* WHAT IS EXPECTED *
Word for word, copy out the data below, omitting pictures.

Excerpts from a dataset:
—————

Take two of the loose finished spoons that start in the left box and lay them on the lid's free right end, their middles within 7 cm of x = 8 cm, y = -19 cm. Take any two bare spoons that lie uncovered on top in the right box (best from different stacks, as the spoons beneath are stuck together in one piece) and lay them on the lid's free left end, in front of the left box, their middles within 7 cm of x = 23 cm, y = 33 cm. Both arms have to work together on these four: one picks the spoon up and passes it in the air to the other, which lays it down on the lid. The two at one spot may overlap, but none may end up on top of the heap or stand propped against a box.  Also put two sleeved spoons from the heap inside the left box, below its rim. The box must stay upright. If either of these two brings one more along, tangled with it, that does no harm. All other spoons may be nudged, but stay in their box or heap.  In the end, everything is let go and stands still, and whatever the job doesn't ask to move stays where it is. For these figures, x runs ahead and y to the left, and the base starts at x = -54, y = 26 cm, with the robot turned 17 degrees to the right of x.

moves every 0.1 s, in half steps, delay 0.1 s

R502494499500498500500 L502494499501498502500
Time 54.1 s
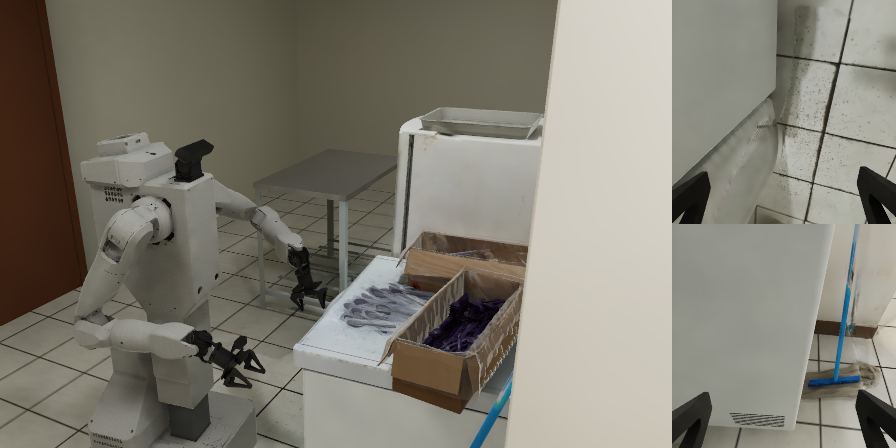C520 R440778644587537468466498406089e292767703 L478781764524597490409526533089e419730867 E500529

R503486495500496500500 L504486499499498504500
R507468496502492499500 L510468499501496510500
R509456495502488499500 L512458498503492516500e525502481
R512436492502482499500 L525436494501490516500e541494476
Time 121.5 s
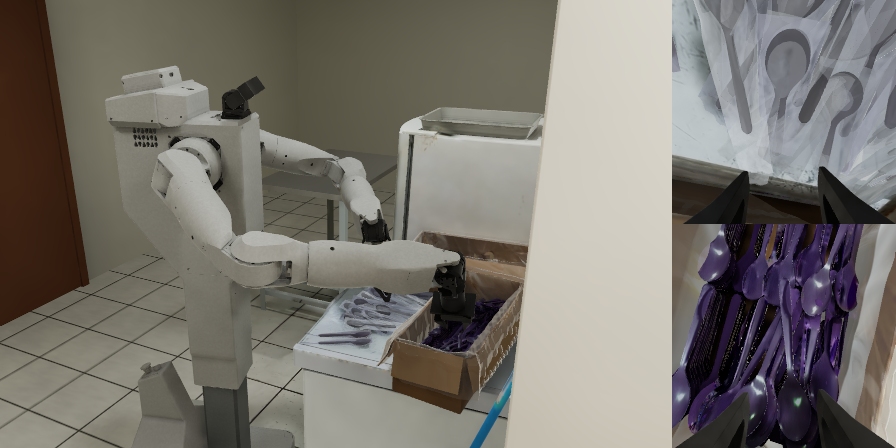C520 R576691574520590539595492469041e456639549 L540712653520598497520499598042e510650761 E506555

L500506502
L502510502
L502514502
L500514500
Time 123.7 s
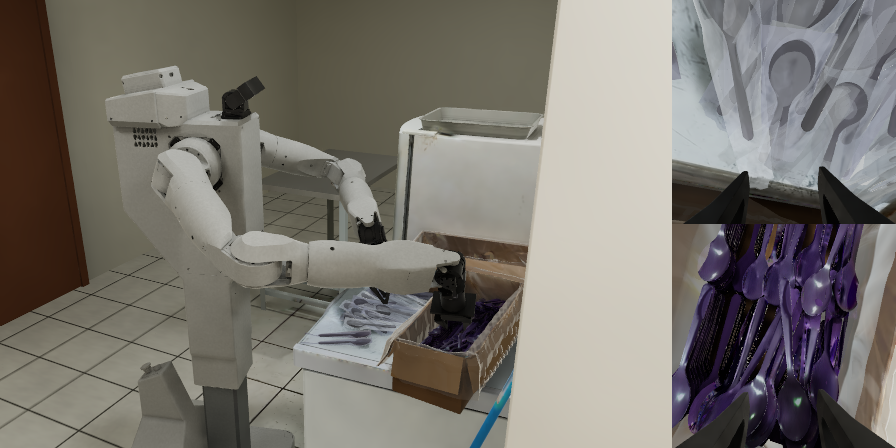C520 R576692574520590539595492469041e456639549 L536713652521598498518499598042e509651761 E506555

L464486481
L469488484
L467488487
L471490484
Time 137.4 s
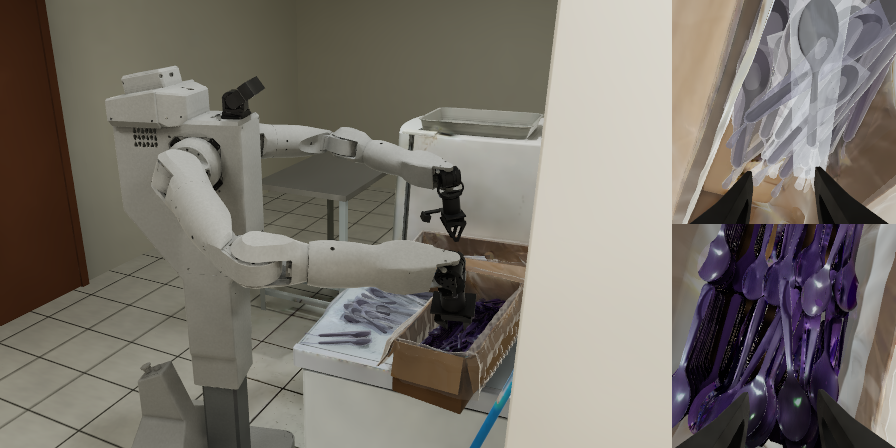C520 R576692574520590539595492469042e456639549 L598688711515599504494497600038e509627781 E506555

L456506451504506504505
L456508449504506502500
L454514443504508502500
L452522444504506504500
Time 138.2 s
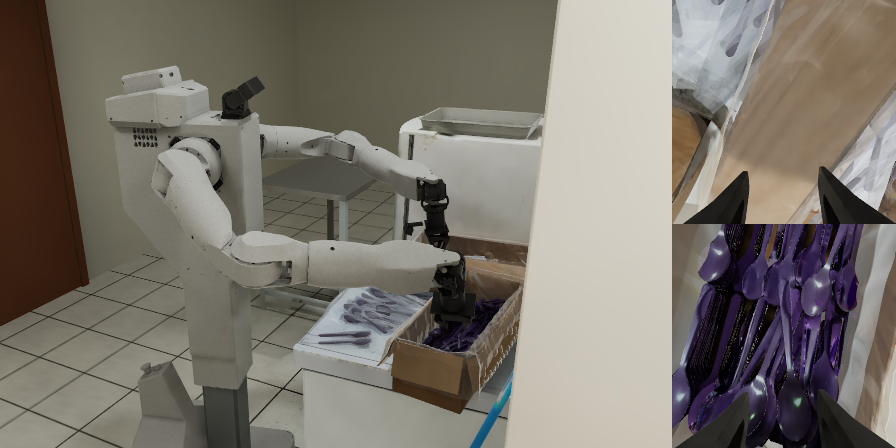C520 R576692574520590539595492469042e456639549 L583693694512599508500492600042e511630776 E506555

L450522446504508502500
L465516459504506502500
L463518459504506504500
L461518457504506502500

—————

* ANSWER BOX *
Take two of the loose finished spoons that start in the left box and lay them on the lid's free right end, their middles within 7 cm of x = 8 cm, y = -19 cm. Take any two bare spoons that lie uncovered on top in the right box (best from different stacks, as the spoons beneath are stuck together in one piece) and lay them on the lid's free left end, in front of the left box, their middles within 7 cm of x = 23 cm, y = 33 cm. Both arms have to work together on these four: one picks the spoon up and passes it in the air to the other, which lays it down on the lid. The two at one spot may overlap, but none may end up on top of the heap or stand propped against a box.  Also put two sleeved spoons from the heap inside the left box, below its rim. The box must stay upright. If either of these two brings one more along, tangled with it, that does no harm. All other spoons may be nudged, but stay in their box or heap.  In the end, everything is let go and stands still, and whatever the job doesn't ask to move stays where it is. For these figures, x runs ahead and y to the left, and the base starts at x = -54, y = 26 cm, with the robot turned 17 degrees to the right of x.

moves every 0.1 s, in half steps, delay 0.1 s

R502494499500498500500 L502494499501498502500
Time 54.1 s
C520 R440778644587537468466498406089e292767703 L478781764524597490409526533089e419730867 E500529

R503486495500496500500 L504486499499498504500
R507468496502492499500 L510468499501496510500
R509456495502488499500 L512458498503492516500e525502481
R512436492502482499500 L525436494501490516500e541494476
Time 121.5 s
C520 R576691574520590539595492469041e456639549 L540712653520598497520499598042e510650761 E506555

L500506502
L502510502
L502514502
L500514500
Time 123.7 s
C520 R576692574520590539595492469041e456639549 L536713652521598498518499598042e509651761 E506555

L464486481
L469488484
L467488487
L471490484
Time 137.4 s
C520 R576692574520590539595492469042e456639549 L598688711515599504494497600038e509627781 E506555

L456506451504506504505
L456508449504506502500
L454514443504508502500
L452522444504506504500
Time 138.2 s
C520 R576692574520590539595492469042e456639549 L583693694512599508500492600042e511630776 E506555

L450522446504508502500
L465516459504506502500
L463518459504506504500
L461518457504506502500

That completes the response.